ARTICLE
19 January 2016

Workplace laws also apply in pubs around world

S
Stacks Law Firm

Contributor

Stacks Law Firm is a leading Australian legal service provider with more than 250 people operating locally in many Australian communities. We are committed to supporting the legal needs of everyday Australians and businesses across every stage of life.
If a work colleague is harassed at any place or event associated with your workplace, it can be workplace harassment.
Australia Employment and HR

Let's say you're a corporate executive travelling overseas and after a day's hard work you head off to the local watering hole with colleagues based in this foreign hot spot. You have a few convivial drinks, then a few more, and you loosen up. You're a long way from home and make a few compliments of the appearance of the attractive junior assistant who came along for the social drinks.
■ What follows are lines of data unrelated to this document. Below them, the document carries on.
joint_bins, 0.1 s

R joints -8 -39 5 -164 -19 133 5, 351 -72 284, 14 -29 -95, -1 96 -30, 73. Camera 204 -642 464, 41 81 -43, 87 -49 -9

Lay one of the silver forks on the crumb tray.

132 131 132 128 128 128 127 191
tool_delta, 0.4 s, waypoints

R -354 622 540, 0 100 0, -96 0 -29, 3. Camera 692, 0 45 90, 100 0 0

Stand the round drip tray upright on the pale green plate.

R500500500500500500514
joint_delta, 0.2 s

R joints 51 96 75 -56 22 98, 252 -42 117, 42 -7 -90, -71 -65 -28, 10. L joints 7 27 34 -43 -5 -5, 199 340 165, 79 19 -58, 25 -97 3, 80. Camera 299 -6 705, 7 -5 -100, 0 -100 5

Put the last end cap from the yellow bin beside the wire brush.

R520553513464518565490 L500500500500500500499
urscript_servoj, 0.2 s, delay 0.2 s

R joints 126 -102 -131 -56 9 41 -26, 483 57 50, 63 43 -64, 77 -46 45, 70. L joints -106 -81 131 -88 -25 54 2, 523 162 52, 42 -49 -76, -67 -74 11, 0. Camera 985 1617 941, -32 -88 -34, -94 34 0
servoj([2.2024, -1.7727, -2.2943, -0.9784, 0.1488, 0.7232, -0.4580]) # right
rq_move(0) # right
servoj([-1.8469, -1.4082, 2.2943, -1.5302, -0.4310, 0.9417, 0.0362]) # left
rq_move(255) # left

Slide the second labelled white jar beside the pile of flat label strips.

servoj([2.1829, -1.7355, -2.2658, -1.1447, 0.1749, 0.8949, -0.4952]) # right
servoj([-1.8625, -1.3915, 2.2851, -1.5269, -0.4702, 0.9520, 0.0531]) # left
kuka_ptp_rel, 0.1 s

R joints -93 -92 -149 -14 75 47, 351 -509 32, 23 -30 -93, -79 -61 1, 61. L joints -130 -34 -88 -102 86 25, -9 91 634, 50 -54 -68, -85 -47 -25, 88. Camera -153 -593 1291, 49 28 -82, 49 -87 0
However, given your senses are somewhat dulled, you misread the signals you get back. Your advances are unwelcome. You persist. A suggestive comment is rejected. Your hand lands in the wrong place. You make a fumbled attempt to embrace or kiss.

You should have known better and remembered that this was a work trip. One of your colleagues should have stepped in to head you off and disentangle the junior employee. But neither happened and you are now potentially in big trouble under the sexual harassment rules of Australian workplace laws.

Being overseas and having a few too many in a pub is no excuse for such behaviour whether it be New York, London, Paris or, yes, Hong Kong. It doesn't matter if you are a corporate executive, scientist, academic or yes, a politician. And we recently saw what happened to an over-friendly government minister due to his behaviour towards a junior female employee in a Hong Kong bar.

Workplace law specialist Nathan Luke of Stacks Law Firm warns that if you are in a senior position making unwelcome sexual overtures to a person in a junior position you are abusing your position of power over them.

"It doesn't matter whether you are in the workplace, at a work function outside the office – and that includes Christmas parties and social events – or in a bar overseas, exploiting your position of power over another amounts to sexual harassment and can breach workplace laws or companies' codes of conduct," Mr Luke said.

"So long as the harassment takes place with a work colleague at a place or event associated with your workplace then it can be workplace harassment. Being drunk or jet lagged is no defence."

Mr Luke says this also applies to bullying and abuse that humiliate or embarrass work colleagues. He warns the courts have supported the sacking of employees who breach workplace rules in a hotel room many hours after the office party ended. "The old adage that what happens on tour stays on tour no longer applies when it comes to workplace harassment or bullying. Even online harassment is now open to legal action."

The content of this article is intended to provide a general guide to the subject matter. Specialist advice should be sought about your specific circumstances.